The financial sector in Namibia is facing a challenging environment, with the economy slowing down and risks mounting. According to a recent report by the International Monetary Fund (IMF), the country’s financial sector has become increasingly interconnected, with banks holding significant shares of government debt.

Interconnectedness and Risk


The IMF report highlights the interconnectedness of Namibia’s financial sector, with 31 institutions surveyed showing a network of exposures. Banks are particularly exposed to government assets, accounting for around 12% of their total assets in 2016. The government’s growing public debt burden is also reinforcing its strong sovereign-bank link.

Slowing Economy and Risks


Namibia’s economy has been slowing down sharply since 2016, with growth rates decelerating significantly. The country’s former engines of growth, including commodity prices and revenues from the Southern African Customs Union (SACU), have stalled. The government has announced a multi-year spending consolidation plan to address its growing public debt burden.

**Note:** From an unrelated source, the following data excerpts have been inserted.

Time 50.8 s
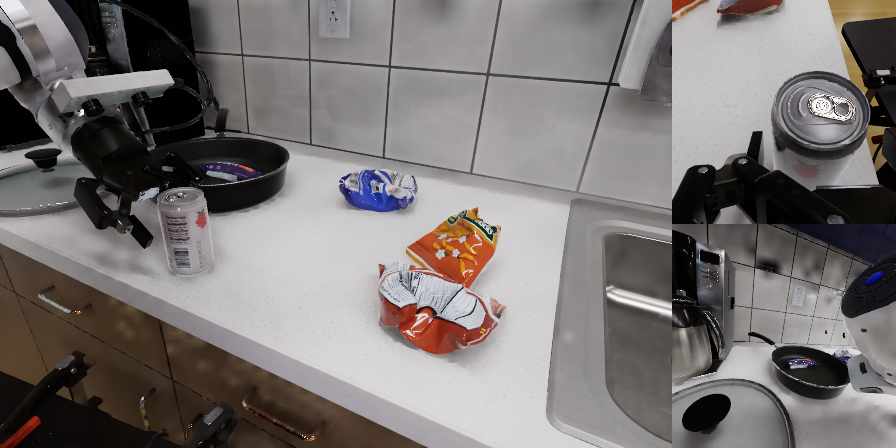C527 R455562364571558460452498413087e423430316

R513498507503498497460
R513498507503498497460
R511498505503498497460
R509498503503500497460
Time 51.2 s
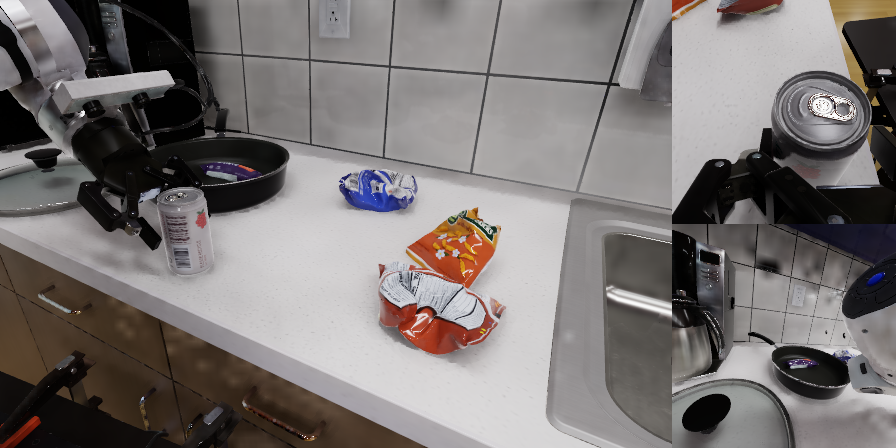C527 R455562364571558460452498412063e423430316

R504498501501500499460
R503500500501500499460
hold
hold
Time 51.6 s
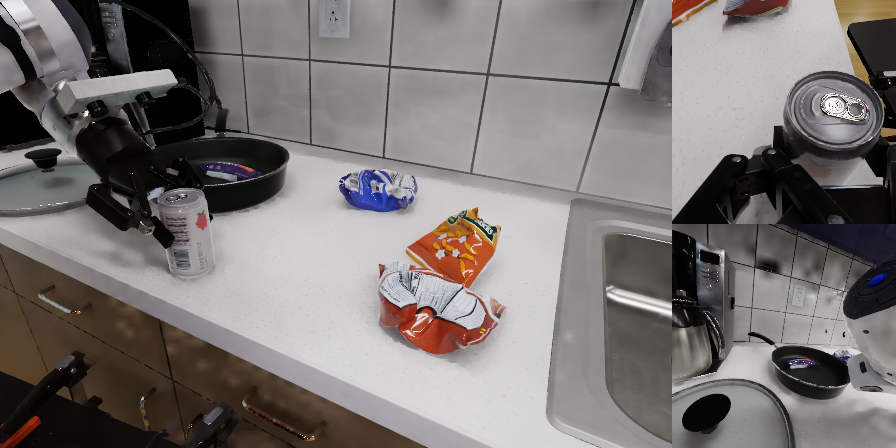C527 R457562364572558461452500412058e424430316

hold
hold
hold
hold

Household Leverage and Vulnerability


Households in Namibia are highly leveraged, with a debt-to-disposable income ratio of around 85% at end-2016. This makes them vulnerable to shocks, but assessing their exposure is difficult due to limited household balance sheet data.

Financial Cycle and Credit Growth


The financial cycle has turned down sharply recently, with credit growth decelerating to around 5% at end-2017. The credit-to-GDP ratio, which had rapidly accelerated since 2013, is plateauing at around 55%. Banks have an elevated exposure to mortgages, accounting for more than half of their loans.

Outlook and Risks


The outlook for Namibia’s financial sector is uncertain, with risks tilted to the downside. Domestic risks include:

  • Possible fiscal slippages
  • Slower growth in mining and construction
  • A sudden correction in overvalued housing prices

External risks arise from:

  • Further declines in SACU revenue
  • Lower demand for key exports
  • Subdued commodity prices
  • Tighter global financial conditions

In conclusion, Namibia’s financial sector is facing significant challenges, including interconnectedness, slowing economy, household leverage, and credit growth deceleration. The government’s growing public debt burden also poses risks to the financial sector. The IMF report highlights the need for policymakers to address these risks and develop a comprehensive strategy to support economic growth and stability in Namibia.